I've never shared this before with anyone other than my brother Cold War comm buddies, because nobody else would understand...
Here's a vintage photo of me protecting the telephone poles of Camp Geiger from bloodthirsty commie savages and termites.
The pain still lingers...
We would often climb poles with our covers on backwards. Doing this would sometime get laughs from other pogues like the guys in Motor-Transportation.
What the fuck does a Motor T puke know about tactical telephone pole scaling or pole/line construction? Fucking nothing...that's what!
That's how we were trained to climb...the cover on backwards...and we were always training and climbing...climbing and training...it made it easier to tie a variation clove hitch.
My finger tips still bleed just thinking about it.
I still have the scars from wearing the gaffs too.
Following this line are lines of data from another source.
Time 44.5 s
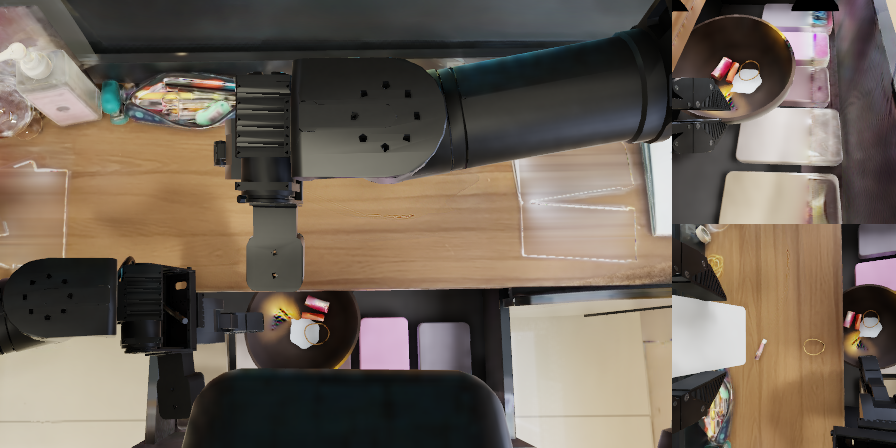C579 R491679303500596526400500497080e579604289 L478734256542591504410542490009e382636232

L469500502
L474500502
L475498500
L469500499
I'll always have those scars. I show 'em to all the guys at the VFW. You don't know suffering until you've worn razor sharp gaffs all day and you have splinters in your hands from the pole.
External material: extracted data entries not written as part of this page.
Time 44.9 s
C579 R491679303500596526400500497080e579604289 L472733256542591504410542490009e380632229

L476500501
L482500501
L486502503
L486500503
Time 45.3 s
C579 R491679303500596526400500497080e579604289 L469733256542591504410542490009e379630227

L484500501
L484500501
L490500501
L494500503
Sometimes, I'd even get metal burrs stuck in my hands while handling 36-pair assault cable...but I don't like to talk about it.
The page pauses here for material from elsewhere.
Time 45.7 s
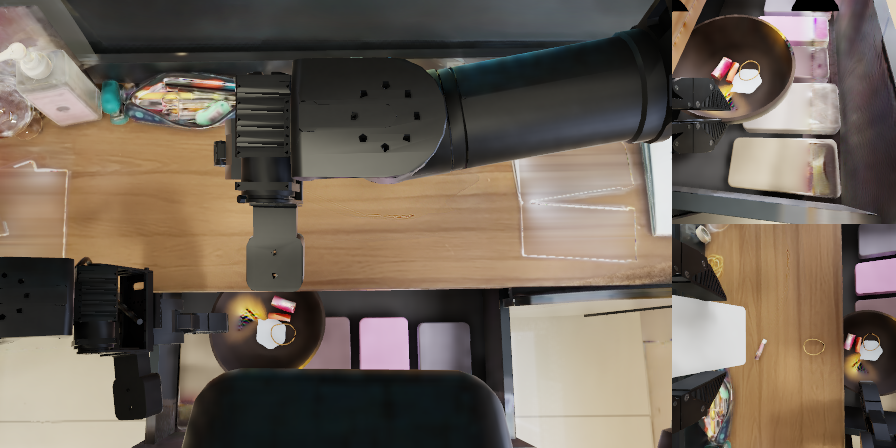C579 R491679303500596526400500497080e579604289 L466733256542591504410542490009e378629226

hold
It makes me go to a dark place...
Another time, we were at Bridgeport, California rappelling down a sheer rock face. Down below, our Alice packs and other non-essential gear was staged in neat platoon formation. From the mountain side, we watched as marauding commie ground squirrels overran our lightly guarded perimeter and rat-fucked through our shit...running off with all our pogey bait.
I never felt so helpless in all my life.
Them squirrels was just laughing at us as they tore apart our Snickers bars....mocking us as empty Zagnut wrappers blew across the ground, and there was absolutely nothing we could do about it.
I never felt such pain before or since...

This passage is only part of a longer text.